Traditionally, a “MacGuffin” is a plot device of little importance. It’s what the entire movie revolves around — something everyone is trying to get to and you, as the viewer, haven’t a clue what the hell it’s supposed to be.
There are enough MacGuffins in “In The Loop” to fill a trilogy of suspense films. But that’s the point, isn’t it? Everything in this brilliant British satire revolves around exaggerated MacGuffins that only serve to illustrate how ridiculous the characters are for chasing them. And, of course, because they’re all policy wonks, it’s perfectly realistic.
“In the Loop” follows a crisis in American and British politics being controlled far from the center of power (the president and prime minister are never shown and barely mentioned). The story follows Minister for International Development Simon Foster (Tom Hollander, “Pirates of the Caribbean” series), a semi-confident, yet ultimately spineless MP who gets caught on BBC Radio calling a war in the Middle East “unforeseeable.” The statement quickly turns him into an easy target for everyone else’s political goals. The extremely vulgar Director of Communication for the Prime Minister Malcom Tucker (Peter Capaldi, reprising his role from British sitcom “The Thick of It”) wants him to keep his mouth shut on a war his office is engineering, Assistant Secretary of State Karen Clarke (Mimi Kennedy) and Lt. Gen. George Miller (James Gandolfini) want to use him as a voice of dissent against the coming conflict and his press assistant Toby Wright (Chris Addison) simply wants to make it through his first day on the job.
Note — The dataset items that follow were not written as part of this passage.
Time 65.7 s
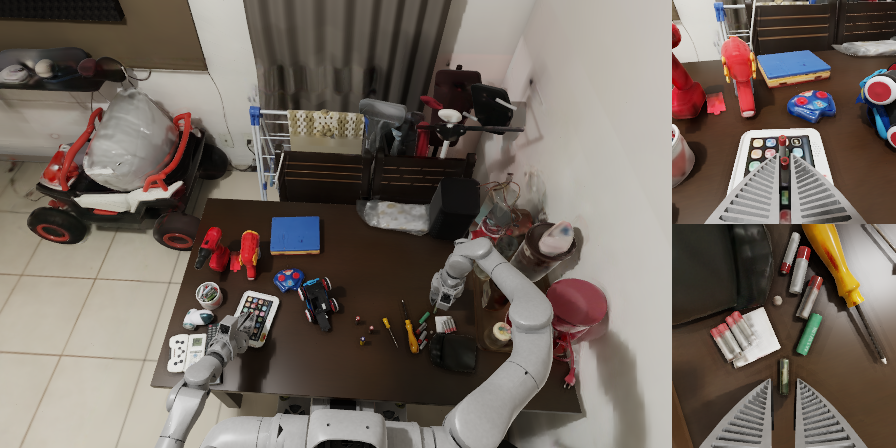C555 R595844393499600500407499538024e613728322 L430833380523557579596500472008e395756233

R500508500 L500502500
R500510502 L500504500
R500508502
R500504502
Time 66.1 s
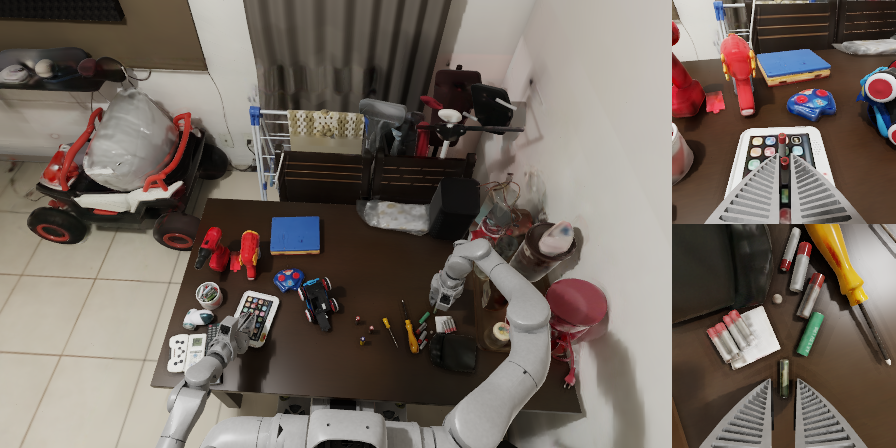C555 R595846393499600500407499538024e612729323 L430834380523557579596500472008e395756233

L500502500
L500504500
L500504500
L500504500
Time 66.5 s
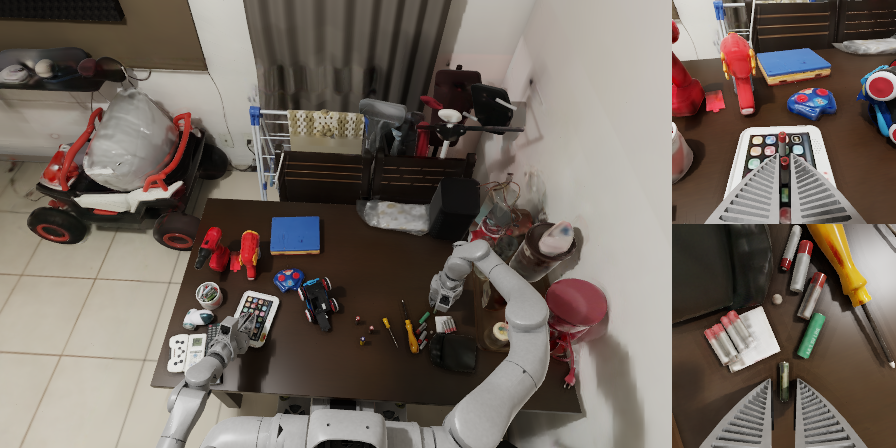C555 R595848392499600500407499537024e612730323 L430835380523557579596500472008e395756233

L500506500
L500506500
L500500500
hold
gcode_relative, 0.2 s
Meanwhile, in Washington D.C., Clarke’s assistant Liza Weld (Anna Chlumsky, “My Girl”) is trying to downplay a paper she’s written that, if released to the press, could stop the run up to war, but jeopardize her career in the State Department.
Of course, we never know the full contents of Liza’s paper. Or what Foster’s true thoughts on the war are. Or what the war is about. Or, for that matter, who the war is against. MacGuffins abound.
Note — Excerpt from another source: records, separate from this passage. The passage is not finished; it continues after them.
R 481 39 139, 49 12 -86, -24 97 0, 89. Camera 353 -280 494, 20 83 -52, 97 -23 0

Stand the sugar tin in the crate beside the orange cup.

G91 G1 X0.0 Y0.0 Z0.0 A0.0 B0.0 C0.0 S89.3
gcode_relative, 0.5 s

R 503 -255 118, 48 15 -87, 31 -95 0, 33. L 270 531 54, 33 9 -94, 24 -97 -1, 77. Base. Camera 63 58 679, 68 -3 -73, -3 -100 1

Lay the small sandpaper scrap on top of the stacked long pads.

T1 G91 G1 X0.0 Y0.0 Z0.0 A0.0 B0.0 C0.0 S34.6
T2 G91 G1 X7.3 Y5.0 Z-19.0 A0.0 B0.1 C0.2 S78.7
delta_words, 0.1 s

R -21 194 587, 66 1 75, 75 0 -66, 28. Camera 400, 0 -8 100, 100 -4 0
And frankly, who’d want to focus on such things when the frantic process of political intrigue is staged like a British “Broadcast News” for international diplomacy?
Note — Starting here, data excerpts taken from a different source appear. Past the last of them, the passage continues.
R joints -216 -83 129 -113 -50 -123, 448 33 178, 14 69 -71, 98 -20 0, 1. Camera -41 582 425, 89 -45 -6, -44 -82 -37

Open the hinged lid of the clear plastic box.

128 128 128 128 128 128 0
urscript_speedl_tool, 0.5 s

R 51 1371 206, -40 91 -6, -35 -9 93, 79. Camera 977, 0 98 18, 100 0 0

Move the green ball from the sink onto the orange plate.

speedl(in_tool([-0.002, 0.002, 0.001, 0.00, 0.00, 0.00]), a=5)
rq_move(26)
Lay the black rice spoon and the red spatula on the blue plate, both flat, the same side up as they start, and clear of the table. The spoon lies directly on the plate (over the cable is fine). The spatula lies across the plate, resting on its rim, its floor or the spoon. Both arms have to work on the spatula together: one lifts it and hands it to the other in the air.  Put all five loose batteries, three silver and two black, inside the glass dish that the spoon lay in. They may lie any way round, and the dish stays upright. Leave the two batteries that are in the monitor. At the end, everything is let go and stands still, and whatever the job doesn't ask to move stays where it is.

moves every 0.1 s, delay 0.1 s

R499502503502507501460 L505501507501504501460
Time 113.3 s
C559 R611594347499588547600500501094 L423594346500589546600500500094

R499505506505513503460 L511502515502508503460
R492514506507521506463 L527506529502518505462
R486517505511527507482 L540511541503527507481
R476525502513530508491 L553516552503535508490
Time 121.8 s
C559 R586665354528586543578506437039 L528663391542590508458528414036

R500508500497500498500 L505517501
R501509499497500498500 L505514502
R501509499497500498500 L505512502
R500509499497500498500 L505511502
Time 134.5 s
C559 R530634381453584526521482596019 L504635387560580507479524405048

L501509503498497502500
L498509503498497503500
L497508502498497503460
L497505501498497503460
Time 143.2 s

Dialogue is king here, with the shot-for-shot exchanges between Foster, Tucker and their associates doing more for character development in the first major scene than most films do in an entire 90-minute run. The rapid-fire insults and pithy remarks are what drive the film, with Tucker’s at-any-cost command sailing upon waves of f-bombs and equine-phallus references and making him, without a doubt, the breakout comedic force of this film.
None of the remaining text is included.